Proximal isovelocity surface area/effective regurgitant orifice area was reduced by 49% (baseline, 0.73 cm3; 1 year, 0.37 cm3; P = .0037) and mean vena contracta was reduced by 30% (baseline, 1.2 cm; 1 year, 0.9 cm; P = .0046), he said.

Most patients (78%) were in NYHA class I or II HF (P = .0003) and 70% were free from edema at 1 year (P = .07), according to the researchers.

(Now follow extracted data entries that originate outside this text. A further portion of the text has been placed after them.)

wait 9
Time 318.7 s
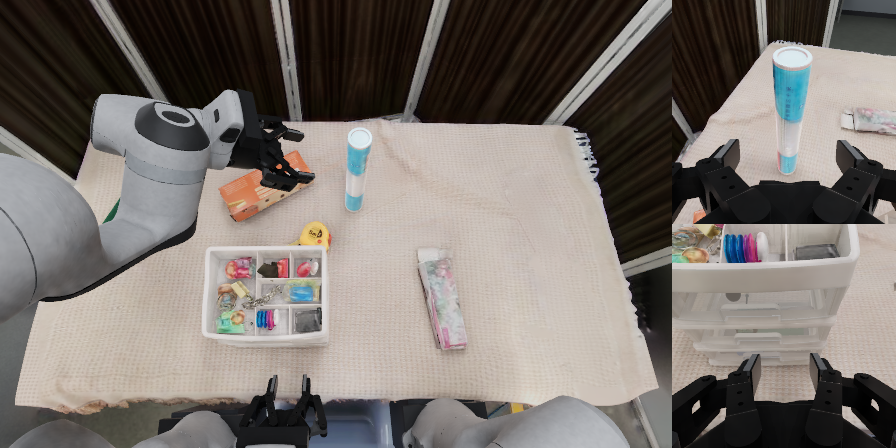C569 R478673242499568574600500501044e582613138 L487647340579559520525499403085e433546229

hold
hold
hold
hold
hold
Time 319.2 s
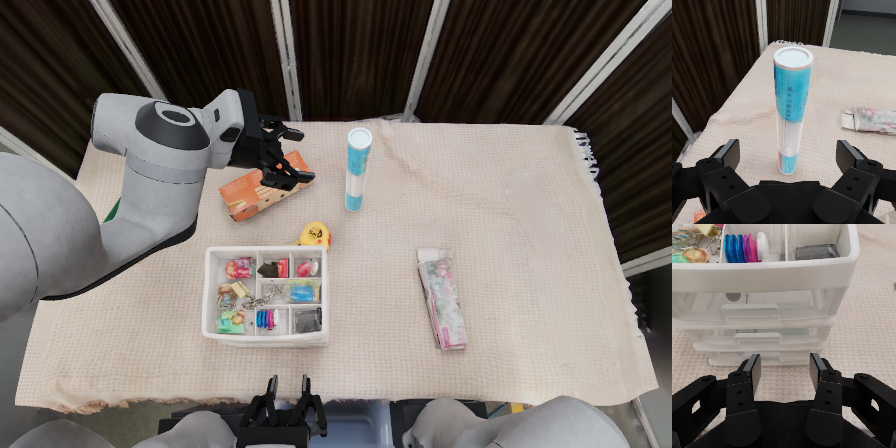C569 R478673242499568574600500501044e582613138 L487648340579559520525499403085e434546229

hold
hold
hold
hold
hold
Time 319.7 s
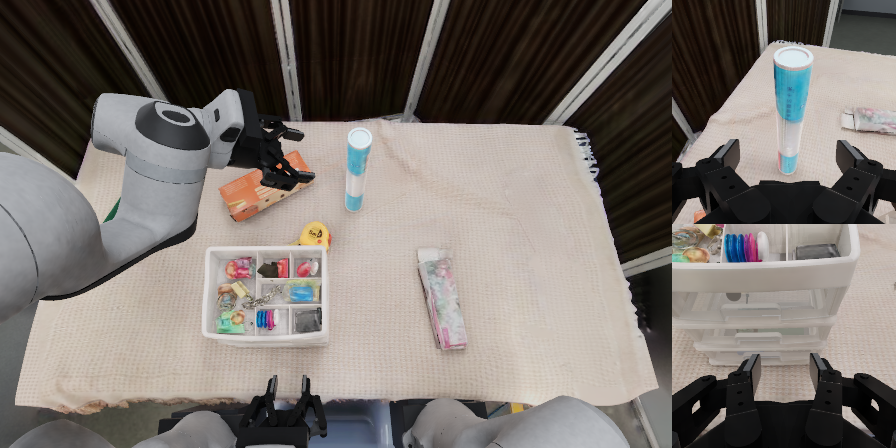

In addition, Anderson said, 6-minute walk distance improved by 42 m (P = .0525) and Kansas City Cardiomyopathy Questionnaire Score improved by 19 points (P = .0009).

“In patients with functional tricuspid regurgitation, which is very difficult to treat, the early experience with the Cardioband system suggests that you can get efficient and effective reduction annular size and regurgitant orifice area,” Anderson said during the presentation. “There is a high rate of survival at 1 year, but further studies are warranted, and there is an ongoing trial called CARDIOBAND-TR designed to look at this more closely. Northwestern is participating in the U.S. trial designed to further evaluate the efficacy of this valve therapy.” – by Erik Swain

Reference:

Anderson A, et al. Abstract 026. Presented at: Heart Failure Society of America Scientific Meeting; Sept. 13-16, 2019; Philadelphia.

Disclosure: The study was sponsored by Edwards Lifesciences. Anderson reports he has financial ties with Advanced Health Media, Alnylam, ApotheCom, GE Healthcare, Insyght Interactive, Novartis, Relypsa and Rx Worldwide Meetings.